La Vellavia Bière blonde, Polignac, Auvergne

Auch dieses Jahr ging der große Sommerurlaub wieder nach Frankreich, diesmal mit dem Wohnmobil. Eigentlich auf der Suche nach Wein, aber eine Station wollte ich unbedingt dabei haben, Le Puy en Velay in der Auvergne. Hier kommen die berühmten grünen Linsen her, und die Stadt hat auch ihren ureigenen, fast märchenhaften Charme. Wir hatten uns den Camping de Bouthezard im Stadtteil Aiguilhe wegen der Lage direkt unterhalb der berühmten Felsenkirche St Michel d’Aiguilhe (auch auf dem Etikett des Bieres abgebildet) ausgesucht. Außerdem sprachen noch WiFi, Waschmaschine und Trockner dafür. Die einfachen Nassräume eher nicht.

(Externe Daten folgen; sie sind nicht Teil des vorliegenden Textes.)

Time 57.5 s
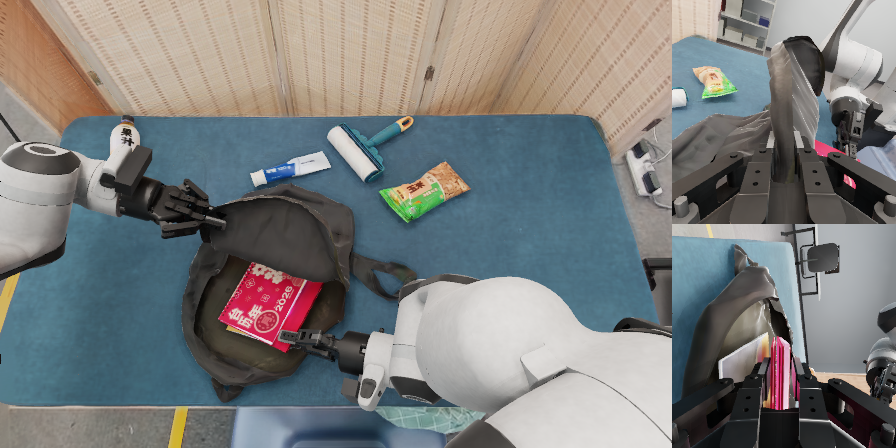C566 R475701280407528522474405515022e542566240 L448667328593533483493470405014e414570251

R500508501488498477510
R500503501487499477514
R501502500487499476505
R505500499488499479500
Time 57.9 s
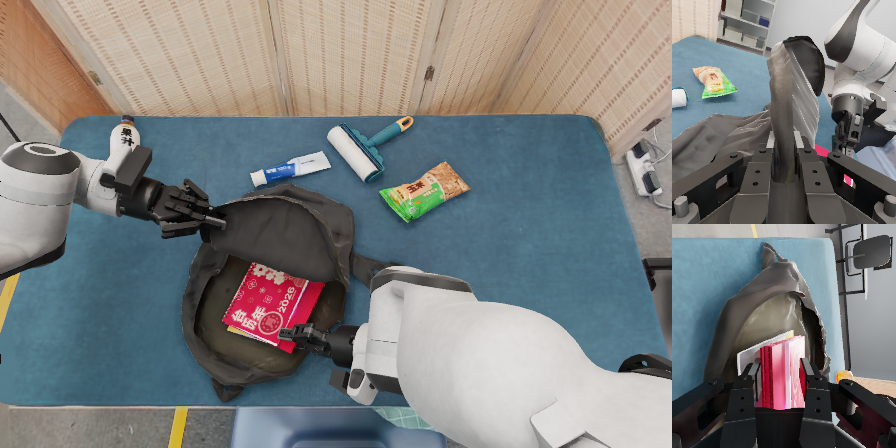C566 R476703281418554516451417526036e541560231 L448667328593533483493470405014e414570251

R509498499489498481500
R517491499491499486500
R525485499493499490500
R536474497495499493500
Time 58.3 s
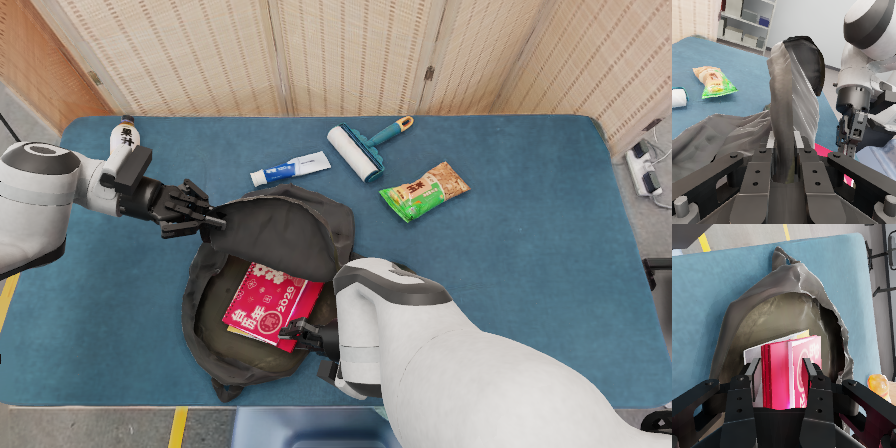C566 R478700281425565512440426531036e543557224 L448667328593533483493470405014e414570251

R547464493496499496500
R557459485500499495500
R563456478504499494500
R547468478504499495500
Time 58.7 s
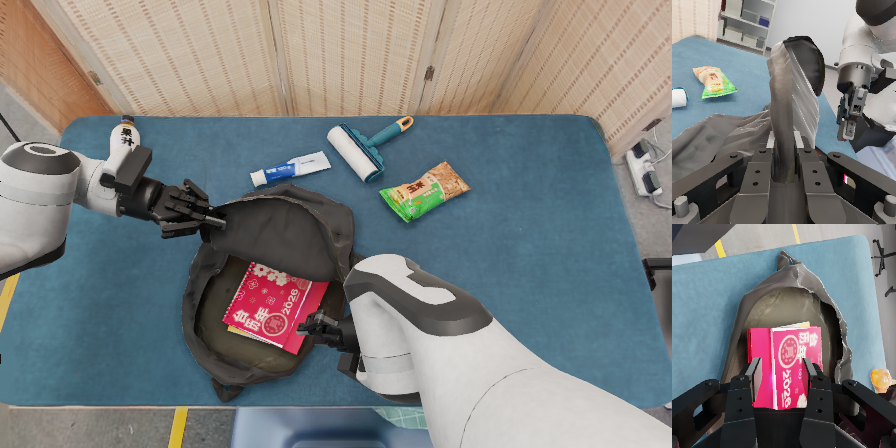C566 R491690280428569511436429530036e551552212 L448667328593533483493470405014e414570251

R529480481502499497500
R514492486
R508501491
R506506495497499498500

Als verdientes Ankunftsbier nach Reifenwechsel auf der Autobahn gab es am Kiosk des Campinplatzes „leider“ nur lokales Bier, wie der Platzwart bedauernd feststellte. Einmal ein Linsen-Bier, Perle Verte, wie könnte es auch anders sein, und das La Vellavia blonde aus dem Nachbarort Polignac mit seiner berühmten Festung.
Polignac

Das Perle Verte war süffig, mit einem Hauch Linse im Nachgeschmack. Hätte ich das Etikett nicht gesehen, wahrscheinlich wäre es mir aber nicht aufgefallen.
Perle Verte
Das La Vellavia hingegen zeigte sich schon im Glas von einer eigenen Seite. Orange-Braun. Feine Schaumkrone.
In der Nase getrocknete und gefrorene Mangos, getrockneter Apfel, leichter Cidre. Im Mund getrocknete Mango und Malz kombiniert mit blumigem Hopfen und einem ganz leichten Bitterton zum Finale.
Neben dem guten Wasser aus dem Zentral-Massiv kommt beim Brauen noch eine besondere Zutat hinzu, die das Ergebnis so einzigartig macht. Die uralte Gerstensorte Ponote, die genau wie die Puy-Linse auf dem Hochplateau (600-1200 Meter) um Le Puy angebaut wird. Die Körner sind besonders groß, was im Zusammenhang mit dem Anbau der Linsen Sinn macht. Diese wurden früher nämlich gerne in Mischkultur angebaut. Die Gerste diente dann als Rankhilfe, die größeren Gersten-Körner ließen sich dann auch einfacher von den Linsen trennen. Auch ohne Tauben wie beim Aschenputtel.